THERE ARE MANY PEOPLE I WISH TO NUMBER IN MY SONG of thanks, starting with the following for their help and comments on different incarnations of various chapters in the book: Anjali Prabhu, Ananya Kabir, Stuart Murray, Tejumola Olaniyan, Abiola Irele, Mark Wormald, Drew Milne, Mary Jacobus, Simon Baron-Cohen, Joanna Lewis, Graham Pechey, Harriet Deacon, Benita Parry, Dickson Eyoh, Alissa Trotz, Sara Abraham, and Fiifi Jehu-Appiah. Brian Corman was an interlocutor and facilitator without even knowing it.
I wish also to number my many students at Pembroke College and the Faculty of English at Cambridge, on whom many of the ideas expressed here were first tried out. Special thanks are due to Henry Louis Gates Jr. and the staff of the W. E. B. Du Bois Institute for African American Research at Harvard University for a very pleasant sabbatical year in 2004. The institute’s regular Wednesday colloquium was the first place I tried out my notion of aesthetic nervousness. Abiola Irele (again), Emmanuel Akyeampong, and John Mugane were great hosts and companions and made my stay an enjoyable and productive one.
A very special thanks to Sunil Agnani, for the opportunity to present an early version of the chapter on J. M. Coetzee at the University of Michigan, and to David Theo Goldberg and Philomena Essed, for inviting me to make a presentation drawing on the first chapter at the Cloning Cultures conference in 2005. To the Ghana Academy of Arts and Sciences, I express warm gratitude for the opportunity to present the central points of my research as my inaugural lecture to the Academy in May 2006 (and to Agya Appiah, for the timely cufflinks on the day of the inaugural lecture). Boafo-Gyimah and Abdul Wahab Musah of the Ghana Center for Democratic Development (CDD) I also thank, for arranging for me to meet with advocacy groups and other interested parties on the historic passing of the Ghana Persons with Disabilities Act.

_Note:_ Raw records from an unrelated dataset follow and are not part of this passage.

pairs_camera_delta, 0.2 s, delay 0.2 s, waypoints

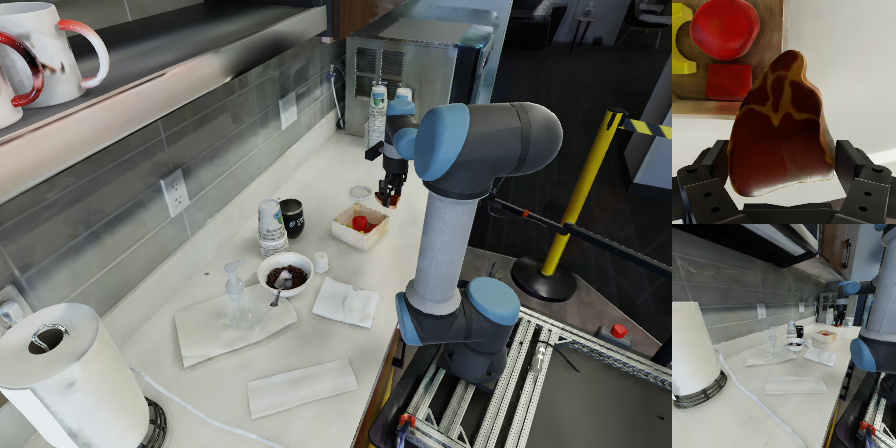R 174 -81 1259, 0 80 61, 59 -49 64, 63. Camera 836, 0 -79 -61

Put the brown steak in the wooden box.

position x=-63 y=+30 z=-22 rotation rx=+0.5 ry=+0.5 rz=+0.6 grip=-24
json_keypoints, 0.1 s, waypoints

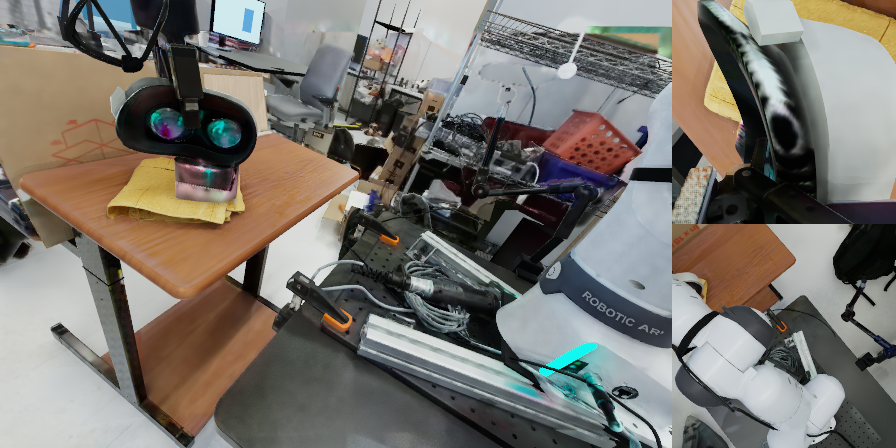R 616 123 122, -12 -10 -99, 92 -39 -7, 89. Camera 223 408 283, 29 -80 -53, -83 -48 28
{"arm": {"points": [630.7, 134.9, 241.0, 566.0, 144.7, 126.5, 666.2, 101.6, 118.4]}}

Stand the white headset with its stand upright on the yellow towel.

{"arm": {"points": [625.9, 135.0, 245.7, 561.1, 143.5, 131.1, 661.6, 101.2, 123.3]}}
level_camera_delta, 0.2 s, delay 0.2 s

The anonymous readers of Columbia University Press did an amazing job of joining the dots between the suspension marks in my thought and pushing me to examine much further the questions raised in the manuscript. Their comments were both critical and highly productive. I want to thank them and also my editor, Jennifer Crewe, whose gentle but persistent pressure brought this project to a happy and timely conclusion.
I swell to full-throated thanks when turning to Valentina for her forbearance in a time of transition; to Barry Rosen for conversation, conviviality, and great friendship; and also to Antonella Rosen for her hospitality.
Jijo, Abena, and Kamau sing with me on all my daily rounds, but I wish to number them especially for providing me with the primary audience for my storytelling impulses, something that I use to join my own childhood to theirs and to that of my parents. Hopefully, they will continue the song.